Remote sensing for environmental assessments
About
Description
A team of CartONG staff and volunteers supported Solidarité International (SI) in their Environmental Impact Assessment (EIA) in Myanmar by providing them with a set of maps produced using remote sensing techniques.
The purpose of the Environmental Impact Assessment was to measure the environmental vulnerability and possible mitigation measures to be considered by Solidarité International (SI) while implementing WASH (Water, Sanitation and Hygiene) and FSL (Food Security and Livelihoods) activities.
Solidarités International required maps for two different areas. First, the flooded areas of Bhamo Township where the organization was implementing FSL activities in support of local farmers. In particular, land cover and land use maps – some of which specifically showed forest cover and/or sandy areas – as well as flood maps. Maps were also requested for Momauk Township where SI was implementing WASH activities, particularly in the Internally Displaced People (IDP) camps in Lwegel town. For this area, priority was given to land cover and land use maps, including forest, agricultural and urban areas amongst other elements.

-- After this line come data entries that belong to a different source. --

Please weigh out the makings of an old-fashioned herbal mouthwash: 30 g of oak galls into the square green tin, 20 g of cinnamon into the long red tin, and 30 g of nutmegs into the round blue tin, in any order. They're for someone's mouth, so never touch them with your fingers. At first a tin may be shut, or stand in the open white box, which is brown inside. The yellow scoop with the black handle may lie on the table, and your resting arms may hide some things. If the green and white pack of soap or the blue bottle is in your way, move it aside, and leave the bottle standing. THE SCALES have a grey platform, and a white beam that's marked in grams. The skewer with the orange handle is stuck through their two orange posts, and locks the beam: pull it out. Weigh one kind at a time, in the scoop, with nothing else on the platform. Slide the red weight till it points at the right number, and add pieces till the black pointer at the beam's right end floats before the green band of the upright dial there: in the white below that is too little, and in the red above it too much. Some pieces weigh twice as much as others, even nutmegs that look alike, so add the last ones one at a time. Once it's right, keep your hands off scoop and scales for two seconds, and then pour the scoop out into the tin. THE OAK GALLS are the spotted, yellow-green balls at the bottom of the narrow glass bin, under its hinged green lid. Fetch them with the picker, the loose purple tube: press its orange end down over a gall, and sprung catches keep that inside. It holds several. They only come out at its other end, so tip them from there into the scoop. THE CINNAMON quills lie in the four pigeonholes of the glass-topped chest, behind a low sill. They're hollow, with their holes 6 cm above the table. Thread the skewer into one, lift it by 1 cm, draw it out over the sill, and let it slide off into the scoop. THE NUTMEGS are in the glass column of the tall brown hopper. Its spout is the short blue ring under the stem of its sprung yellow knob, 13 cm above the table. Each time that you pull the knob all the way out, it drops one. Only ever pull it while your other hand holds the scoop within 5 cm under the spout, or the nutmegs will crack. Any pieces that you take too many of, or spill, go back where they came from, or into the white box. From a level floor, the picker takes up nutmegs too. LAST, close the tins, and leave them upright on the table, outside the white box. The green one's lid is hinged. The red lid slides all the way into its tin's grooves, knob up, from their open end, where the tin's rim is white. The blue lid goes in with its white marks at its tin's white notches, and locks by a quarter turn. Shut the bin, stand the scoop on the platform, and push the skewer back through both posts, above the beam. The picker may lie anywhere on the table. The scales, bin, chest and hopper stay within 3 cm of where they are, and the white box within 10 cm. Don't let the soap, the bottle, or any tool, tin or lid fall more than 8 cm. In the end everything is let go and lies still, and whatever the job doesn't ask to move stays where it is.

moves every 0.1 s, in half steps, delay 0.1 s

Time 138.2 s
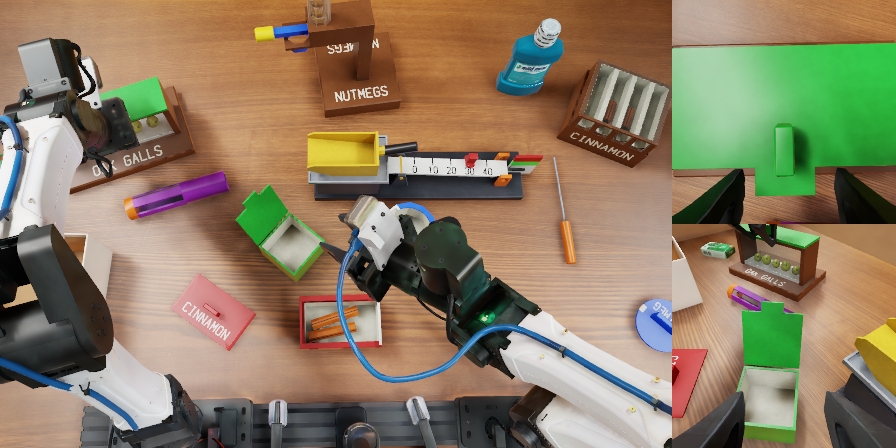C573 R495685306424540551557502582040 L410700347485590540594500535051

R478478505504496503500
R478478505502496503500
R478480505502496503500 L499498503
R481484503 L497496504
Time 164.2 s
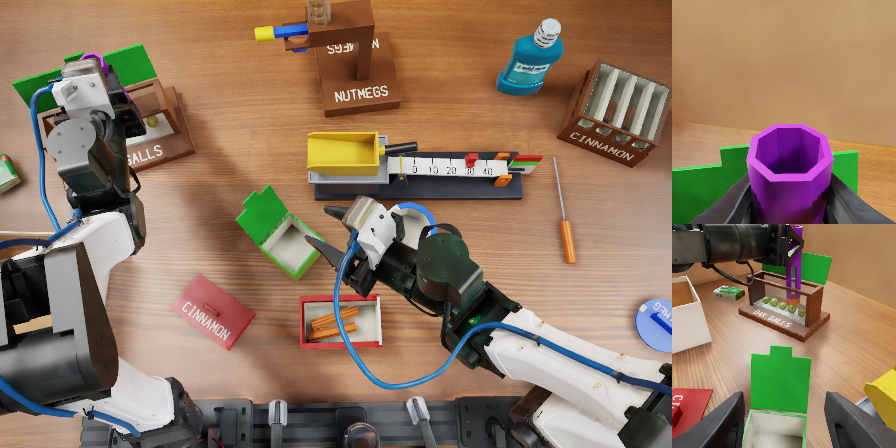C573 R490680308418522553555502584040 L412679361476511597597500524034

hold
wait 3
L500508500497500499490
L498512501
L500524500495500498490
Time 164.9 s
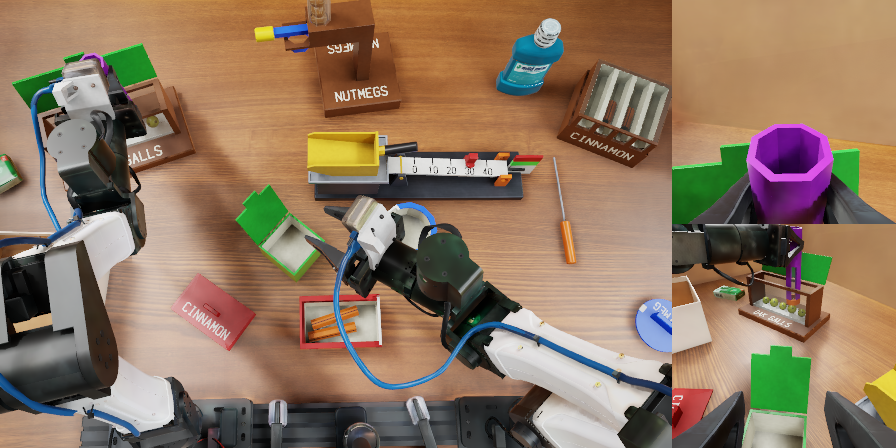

During the evaluation phase of the cartographic products to be produced, the starting point was the products clearly identified by SI before the project. The volunteers then evaluated the available data and the various remote sensing analysis methods, resulting in a wider range of products than originally envisaged by SI. As such, the volunteers not only look at how to produce maps of land cover and land use and maps of flood zones but also at maps of deforestation, maps of pollution as well as maps illustrating the high human concentration in the targeted areas.
The satellite images are from the Sentinel satellites, a family of Earth observation satellites and instruments from the European Space Agency. They form the space component of the European Union’s Copernicus program. In terms of software, the CartONG volunteers used mainly open source tools for this project: in particular QGIS. Land use is characterized by a supervised classification under the R programming language. As for the floods, they were determined using SNAP and Visan software (as would be the case for pollution maps, for example).
In the end, our team produced 5 maps for the Bhamo and Momauk townships – including a flood map, two maps of land cover and land use, and two maps of forest cover and sandy areas.